Inconforme, el ejecutante recurre en alzada reiterando que la obligación contenida en el mencionado documento si es exigible, porque, en su sentir, en el proceso quedó acreditado el incumplimiento de las obligaciones a cargo de la IPS UNIVERSITARIA, como lo fueron los estándares mínimos a que se obligaba a respetar a favor de ANESTESIAR.
III. PROBLEMA JURÍDICO Se circunscribe en primera medida, en determinar si el documento aportado como base de recaudo cumple con las exigencias para ser un contrato de transacción, para luego definir si este, además, satisface los requisitos establecidos en el artículo 422 del C. General del Proceso, esto es, que la obligación allí contenida a cargo de la demandada, es clara, expresa y exigible. 3.1.
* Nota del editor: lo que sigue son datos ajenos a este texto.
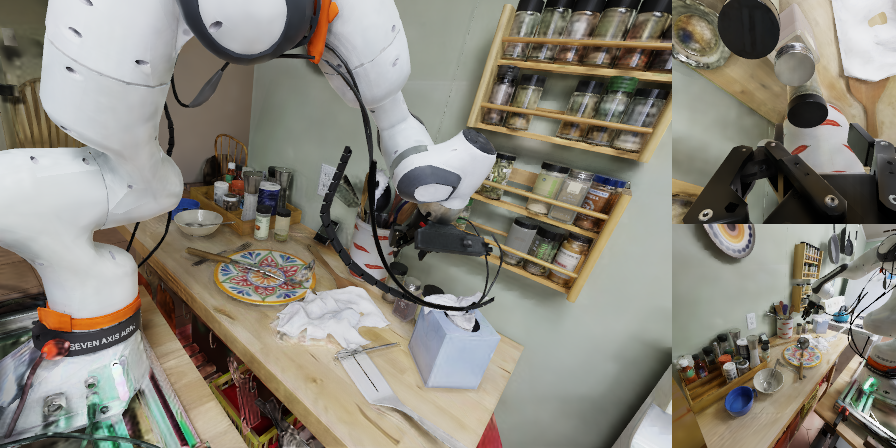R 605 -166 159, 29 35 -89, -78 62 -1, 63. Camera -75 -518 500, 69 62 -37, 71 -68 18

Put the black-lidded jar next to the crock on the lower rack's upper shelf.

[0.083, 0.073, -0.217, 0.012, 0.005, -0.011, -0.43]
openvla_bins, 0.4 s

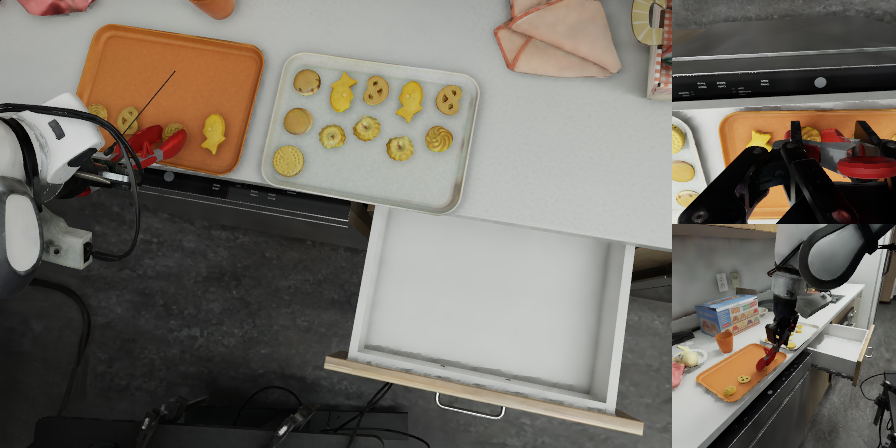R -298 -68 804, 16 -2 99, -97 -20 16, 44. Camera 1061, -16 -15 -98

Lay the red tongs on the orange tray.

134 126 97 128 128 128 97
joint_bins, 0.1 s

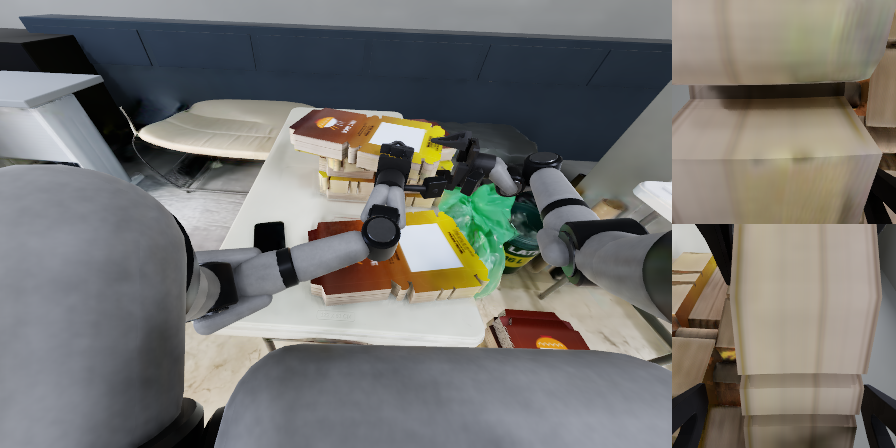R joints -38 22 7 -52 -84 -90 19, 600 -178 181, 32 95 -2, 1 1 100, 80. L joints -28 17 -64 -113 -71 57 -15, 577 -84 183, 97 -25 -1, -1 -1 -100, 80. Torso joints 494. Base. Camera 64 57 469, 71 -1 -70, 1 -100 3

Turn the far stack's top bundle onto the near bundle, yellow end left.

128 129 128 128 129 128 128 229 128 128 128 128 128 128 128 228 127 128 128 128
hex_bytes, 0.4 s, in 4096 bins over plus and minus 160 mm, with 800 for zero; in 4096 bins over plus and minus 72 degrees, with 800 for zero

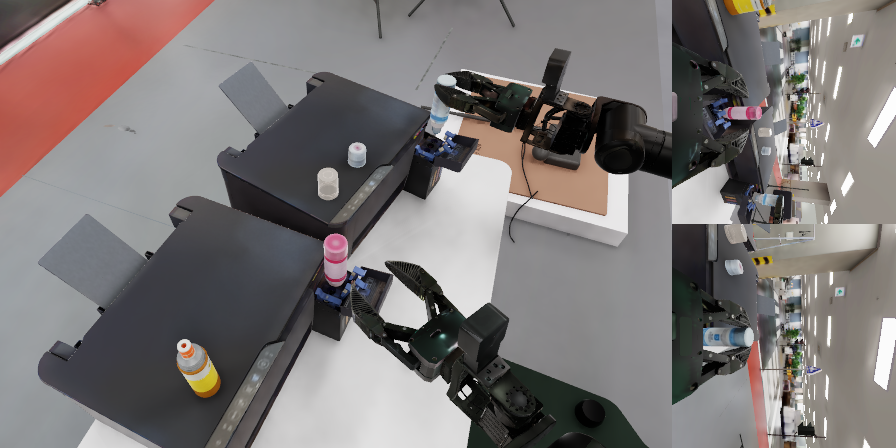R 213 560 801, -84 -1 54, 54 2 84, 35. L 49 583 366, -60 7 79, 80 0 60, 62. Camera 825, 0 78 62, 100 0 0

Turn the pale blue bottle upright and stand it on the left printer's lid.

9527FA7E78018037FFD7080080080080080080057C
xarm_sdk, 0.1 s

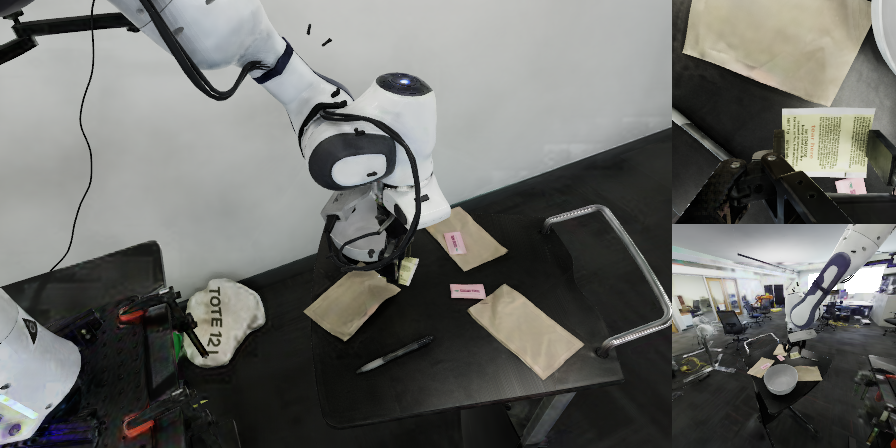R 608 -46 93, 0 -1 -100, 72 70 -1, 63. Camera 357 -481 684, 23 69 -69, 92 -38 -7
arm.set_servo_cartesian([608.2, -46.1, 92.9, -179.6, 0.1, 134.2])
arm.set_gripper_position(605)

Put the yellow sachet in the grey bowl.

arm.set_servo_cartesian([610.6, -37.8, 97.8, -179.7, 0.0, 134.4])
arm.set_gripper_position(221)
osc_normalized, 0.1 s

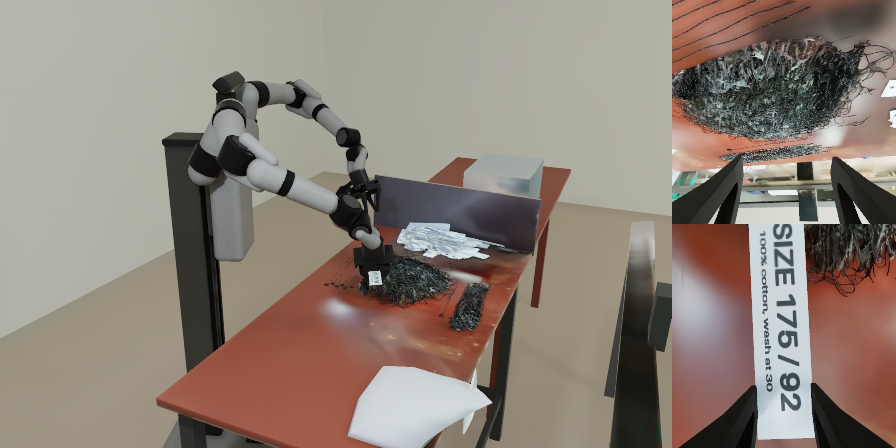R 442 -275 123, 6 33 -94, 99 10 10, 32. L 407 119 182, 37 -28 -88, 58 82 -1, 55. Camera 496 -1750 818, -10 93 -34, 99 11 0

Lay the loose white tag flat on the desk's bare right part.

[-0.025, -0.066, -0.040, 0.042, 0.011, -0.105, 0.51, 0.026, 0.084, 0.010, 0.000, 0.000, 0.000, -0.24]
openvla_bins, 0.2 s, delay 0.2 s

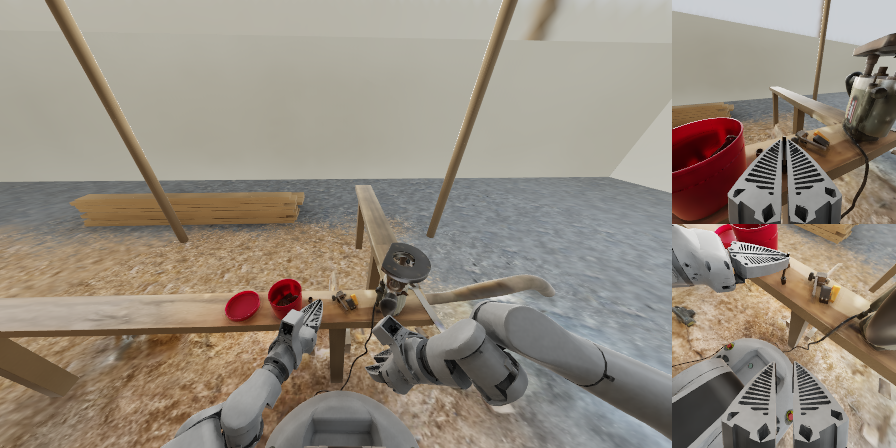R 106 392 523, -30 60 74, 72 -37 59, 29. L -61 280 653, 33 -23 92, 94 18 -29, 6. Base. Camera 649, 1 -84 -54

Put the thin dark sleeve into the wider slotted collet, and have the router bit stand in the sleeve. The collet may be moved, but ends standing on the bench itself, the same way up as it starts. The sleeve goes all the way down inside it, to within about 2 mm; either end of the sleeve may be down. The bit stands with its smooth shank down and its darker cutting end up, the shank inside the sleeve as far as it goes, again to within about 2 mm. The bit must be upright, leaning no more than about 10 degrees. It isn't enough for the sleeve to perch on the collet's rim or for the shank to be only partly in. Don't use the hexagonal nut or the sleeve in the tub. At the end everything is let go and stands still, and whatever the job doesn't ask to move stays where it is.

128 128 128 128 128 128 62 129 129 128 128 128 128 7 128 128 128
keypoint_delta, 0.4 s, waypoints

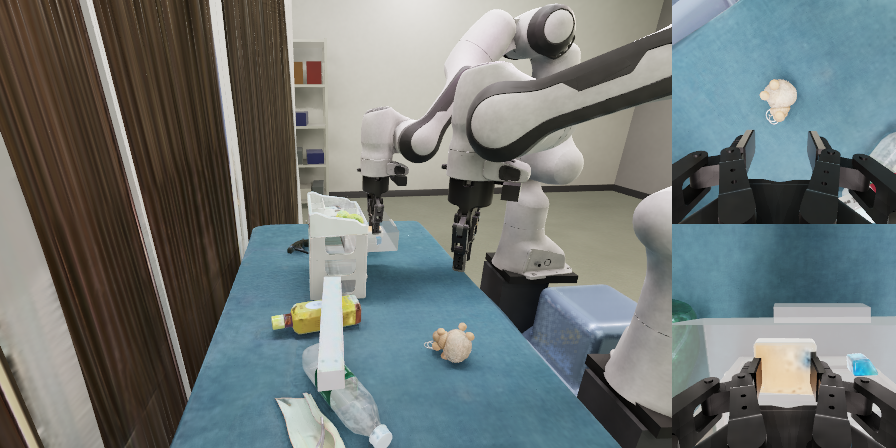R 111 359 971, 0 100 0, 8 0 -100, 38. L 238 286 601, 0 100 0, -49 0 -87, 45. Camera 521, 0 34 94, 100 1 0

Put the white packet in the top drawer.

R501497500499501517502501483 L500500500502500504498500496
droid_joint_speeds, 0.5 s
Premisas para la resolución: Más allá de los reparos que concitan la impugnación, en esta clase de juicios, es claro que la ley ha facultado al juez, tanto en primera como en segunda instancia, examinar oficiosamente la concurrencia de los requisitos del título ejecutivo y declarar los defectos que este adolezca, sin que ello comporte un rompimiento del principio de congruencia. En relación con este tema, la Sala de casación Civil de la Corte Suprema de Justicia ha señalado5: 5 Sentencia STC720-2021.
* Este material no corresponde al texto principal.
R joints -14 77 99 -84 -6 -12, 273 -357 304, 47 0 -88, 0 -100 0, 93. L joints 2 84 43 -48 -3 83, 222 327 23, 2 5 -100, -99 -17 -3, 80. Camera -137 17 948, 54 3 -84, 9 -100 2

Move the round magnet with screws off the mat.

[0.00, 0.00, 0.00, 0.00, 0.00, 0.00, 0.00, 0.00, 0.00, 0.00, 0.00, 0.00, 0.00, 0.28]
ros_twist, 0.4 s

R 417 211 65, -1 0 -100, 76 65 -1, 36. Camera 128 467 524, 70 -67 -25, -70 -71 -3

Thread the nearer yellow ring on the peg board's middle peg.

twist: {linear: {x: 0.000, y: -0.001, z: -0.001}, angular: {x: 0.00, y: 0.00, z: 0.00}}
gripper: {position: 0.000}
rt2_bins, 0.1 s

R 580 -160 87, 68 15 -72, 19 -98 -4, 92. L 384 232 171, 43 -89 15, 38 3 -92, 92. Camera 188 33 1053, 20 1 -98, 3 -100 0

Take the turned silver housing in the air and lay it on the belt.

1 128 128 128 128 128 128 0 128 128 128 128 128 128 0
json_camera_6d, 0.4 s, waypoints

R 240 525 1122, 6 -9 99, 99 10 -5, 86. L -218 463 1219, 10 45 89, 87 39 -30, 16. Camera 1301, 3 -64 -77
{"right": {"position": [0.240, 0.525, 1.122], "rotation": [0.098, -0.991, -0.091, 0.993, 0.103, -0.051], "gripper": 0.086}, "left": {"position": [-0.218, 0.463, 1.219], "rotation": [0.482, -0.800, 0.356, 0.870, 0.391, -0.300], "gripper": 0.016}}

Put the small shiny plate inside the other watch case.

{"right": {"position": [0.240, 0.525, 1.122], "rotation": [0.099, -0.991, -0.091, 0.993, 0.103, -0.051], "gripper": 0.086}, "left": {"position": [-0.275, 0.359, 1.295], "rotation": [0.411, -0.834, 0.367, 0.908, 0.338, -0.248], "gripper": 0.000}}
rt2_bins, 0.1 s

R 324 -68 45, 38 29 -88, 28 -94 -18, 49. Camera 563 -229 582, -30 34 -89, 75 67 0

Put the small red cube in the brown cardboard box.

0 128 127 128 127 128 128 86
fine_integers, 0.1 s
Rdo. 05001 31 03 005 2018 00184 05 14 “(…) Esta Corte, en múltiples oportunidades, ha señalado que los jueces tienen dentro de sus deberes, a la hora de dictar sus fallos, escrutar, nuevamente, los presupuestos de los documentos ejecutivos, “potestad- deber” que se extrae no sólo del antiguo Estatuto Procesal Civil, sino de lo consignado en el actual Código General del Proceso (…)”.
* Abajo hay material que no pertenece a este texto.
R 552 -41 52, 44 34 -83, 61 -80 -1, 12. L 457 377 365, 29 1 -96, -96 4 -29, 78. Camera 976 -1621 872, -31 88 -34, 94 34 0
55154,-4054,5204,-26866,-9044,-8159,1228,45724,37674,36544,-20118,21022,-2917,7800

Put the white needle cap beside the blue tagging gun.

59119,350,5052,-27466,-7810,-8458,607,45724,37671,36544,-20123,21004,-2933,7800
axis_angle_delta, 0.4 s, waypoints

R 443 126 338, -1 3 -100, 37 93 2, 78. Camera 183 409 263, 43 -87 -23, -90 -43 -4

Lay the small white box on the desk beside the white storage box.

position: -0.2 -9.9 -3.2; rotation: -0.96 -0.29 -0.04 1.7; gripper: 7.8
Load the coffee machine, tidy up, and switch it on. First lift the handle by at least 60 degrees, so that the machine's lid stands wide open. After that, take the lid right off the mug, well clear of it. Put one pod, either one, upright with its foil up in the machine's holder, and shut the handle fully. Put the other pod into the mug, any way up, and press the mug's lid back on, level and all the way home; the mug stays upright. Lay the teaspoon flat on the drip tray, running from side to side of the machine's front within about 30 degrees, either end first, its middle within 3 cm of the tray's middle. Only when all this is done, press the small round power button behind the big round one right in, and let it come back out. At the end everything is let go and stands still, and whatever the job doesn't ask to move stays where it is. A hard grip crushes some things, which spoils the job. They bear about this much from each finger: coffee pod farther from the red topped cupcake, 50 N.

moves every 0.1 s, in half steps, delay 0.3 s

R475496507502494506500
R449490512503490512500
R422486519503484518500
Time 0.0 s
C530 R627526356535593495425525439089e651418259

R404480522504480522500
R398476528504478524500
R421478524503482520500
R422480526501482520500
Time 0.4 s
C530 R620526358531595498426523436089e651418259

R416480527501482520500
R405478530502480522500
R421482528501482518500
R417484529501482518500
“(…) Sobre lo advertido, esta Corporación recientemente explicitó: (…)” “(…) [R]elativamente a específicos asuntos como el auscultado, al contrario de lo argüido por la (…) quejosa, sí es dable a los juzgadores bajo la égida del Código de Procedimiento Civil, y así también de acuerdo con el Código General del Proceso, volver, ex officio, sobre la revisión del «título ejecutivo» a la hora de dictar sentencia (…)”.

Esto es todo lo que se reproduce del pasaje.